Science >> Wetenschap >  >> Biologie

Onderzoek onderzoekt hoe druivenplagen bessen opsnuiven

Druivenplagen, met name druivenbesmot (GBM), vertrouwen op hun reukvermogen om druivenbessen te lokaliseren en eieren te leggen, waardoor aanzienlijke schade aan wijngaarden wordt veroorzaakt. Het begrijpen van de reukmechanismen van dit ongedierte is cruciaal voor het ontwikkelen van effectieve strategieën voor ongediertebestrijding. Recent onderzoek heeft licht geworpen op hoe GBM en andere druivenplagen hun reukvermogen gebruiken om druivenbessen te detecteren en te selecteren voor het leggen van eitjes.

Olfactorische signalen:

Druivenplagen detecteren verschillende reuksignalen die afkomstig zijn van wijnstokken en bessen. Deze signalen omvatten:

- Vluchtige organische stoffen (VOC's):Druiven stoten een complexe mix van VOC's uit, waaronder terpenen, esters en alcoholen. GBM en andere plagen zijn zeer gevoelig voor deze VOS, die als lokstof dienen en hen naar de wijnstokken leiden.

- Bloemengeuren:Tijdens de bloei geven wijnstokken bloemengeuren af ​​die GBM en andere druivenbesmotten aantrekken. Deze geuren zijn vooral aantrekkelijk voor vrouwelijke motten, die verantwoordelijk zijn voor het leggen van eieren.

- Vluchtige bessen:Rijpe druivenbessen geven specifieke vluchtige stoffen af ​​die aangeven dat ze geschikt zijn voor het leggen van eieren. GBM en ander ongedierte kunnen op basis van deze vluchtige signalen onderscheid maken tussen volwassen en onrijpe bessen.

Olfactorische receptoren en gevoeligheid:

Druivenplagen beschikken over gespecialiseerde reukreceptoren waarmee ze verschillende vluchtige verbindingen kunnen detecteren en onderscheiden. Deze receptoren bevinden zich op hun antennes en zijn zeer gevoelig voor specifieke chemische verbindingen.

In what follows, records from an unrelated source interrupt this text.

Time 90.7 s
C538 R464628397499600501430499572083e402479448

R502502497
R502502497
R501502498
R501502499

GBM heeft bijvoorbeeld een complex reuksysteem met talrijke geurreceptoren. Hierdoor kunnen ze een breed scala aan VOS detecteren, inclusief de VOS die vrijkomen door wijnstokken en bessen.

Olfactorisch leren en aanpassing:

Druivenplagen vertonen olfactorisch leren en aanpassing, waardoor ze in de loop van de tijd hun gastheervindvermogen kunnen verfijnen. Terwijl ze herhaaldelijk druivenbessen lokaliseren en zich ermee voeden, associëren ze specifieke reuksignalen met de aanwezigheid van geschikte gastheren. Dit leren vergroot hun efficiëntie bij het vinden en exploiteren van wijnstokken als voedselbron.

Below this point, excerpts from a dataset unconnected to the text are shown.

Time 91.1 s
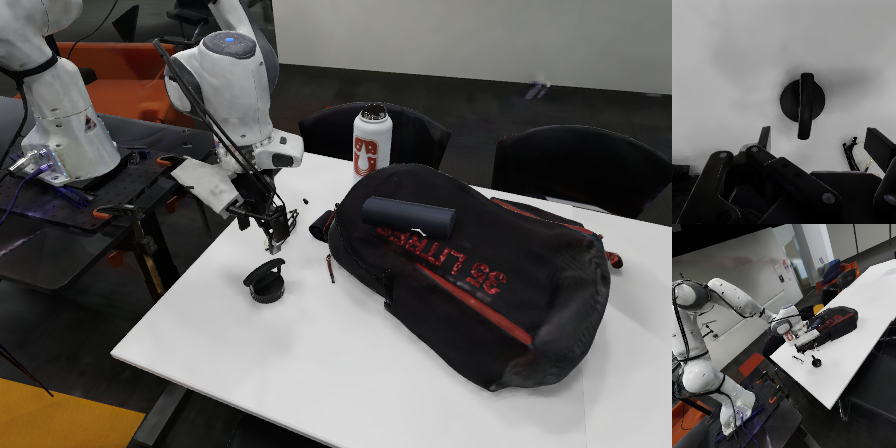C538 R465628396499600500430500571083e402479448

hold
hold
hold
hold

Implicaties voor ongediertebestrijding:

Onderzoek naar de reukmechanismen van druivenplagen heeft belangrijke implicaties voor de plaagbestrijding. Door te begrijpen hoe ongedierte druivenbessen detecteert en selecteert, kunnen wetenschappers gerichte ongediertebestrijdingsmethoden ontwikkelen die hun reukcommunicatie verstoren:

- Aantrekkings- en doodsstrategieën:lokmiddelen of vallen met synthetische vluchtige druivenbessen kunnen druivenplagen aantrekken en vangen, waardoor hun populaties afnemen.

- Afweermiddelen:het identificeren en inzetten van middelen die druivenplagen afweren, kan hen ervan weerhouden wijngaarden binnen te dringen of eieren op druivenbessen te leggen.

- Waardplantresistentie:Het ontwikkelen van druivenvariëteiten die minder lokstoffen uitstoten of insectenwerende middelen produceren, kan mogelijk de plaagplaag verminderen.

Conclusie:

Onderzoek naar de reukmechanismen van druivenplagen heeft waardevolle inzichten opgeleverd in de manier waarop deze plagen druivenbessen lokaliseren en aanvallen. Door hun reuksignalen, receptoren en leervermogen te begrijpen, kunnen wetenschappers effectievere en duurzamere strategieën voor ongediertebestrijding ontwikkelen om druivengewassen tegen schade te beschermen en de kwaliteit van de druivenproductie te waarborgen.